As variáveis utilizadas foram sexo (masculino/feminino); raça/cor (branca, preta, parda e indígena), idade categorizada em faixas etárias (0 a 5 anos, 6 a 11 anos, 12 a 17 anos, 18 a 39 anos, 40 a 59 anos e 60 e mais anos), escolaridade (sem escolaridade, ensino fundamental completo ou incompleto, ensino médio completo ou incompleto e ensino superior completo ou incompleto) e local de residência (unidade federativa). Visando conhecer as distribuições de óbitos segundo estratificações temporais, a frequência de óbitos foi acumulada em trimestres (data do óbito).
Para o cálculo da taxa de mortalidade por unidade federativa, foram acessados os dados populacionais para os anos intercensitários no Departamento de Informática do Sistema Único de Saúde (Datasus), empregando-se o estudo de estimativas populacionais (2000-2030), elaborado pelo Departamento de Análise Epidemiológica e Vigilância de Doenças Não Transmissíveis (Daent), do Ministério da Saúde (15). A taxa de mortalidade por condições posteriores à covid-19 foi calculada da seguinte forma: número de óbitos por condição posterior à covid-19 dividido pela população residente multiplicado por 100.000.
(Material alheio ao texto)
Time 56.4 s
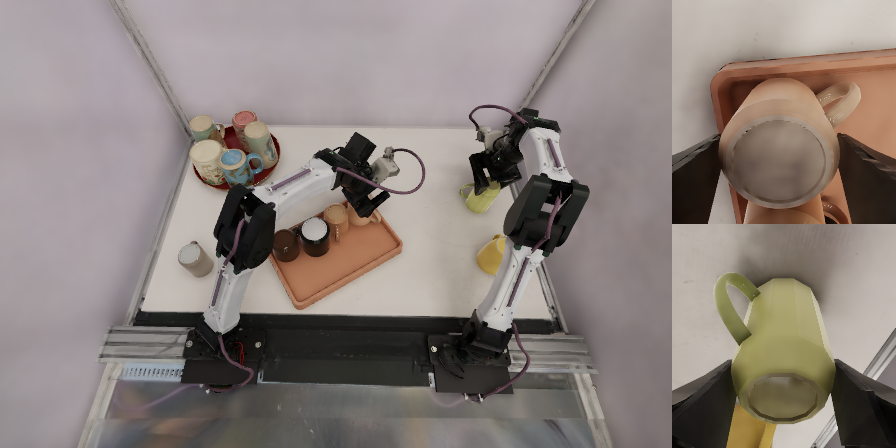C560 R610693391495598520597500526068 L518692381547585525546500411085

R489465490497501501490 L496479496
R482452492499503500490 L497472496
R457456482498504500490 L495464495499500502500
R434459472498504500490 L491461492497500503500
Adicionalmente, foram identificadas as causas consequenciais e contribuintes para o óbito. Na declaração de óbito, a causa básica é definida como a doença ou lesão que iniciou a cadeia de acontecimentos patológicos que conduziram diretamente à morte. As causas da morte são preenchidas pelo médico e posteriormente recebem um código segundo a CID-10. Na parte I destina-se às doenças relacionadas com a cadeia de acontecimentos patológicos que levaram diretamente à morte, conhecida como causas consequenciais. Já na Parte II devem constar as afecções não relacionadas à cadeia de eventos que resultou na morte, ou seja, as causas contribuintes (16).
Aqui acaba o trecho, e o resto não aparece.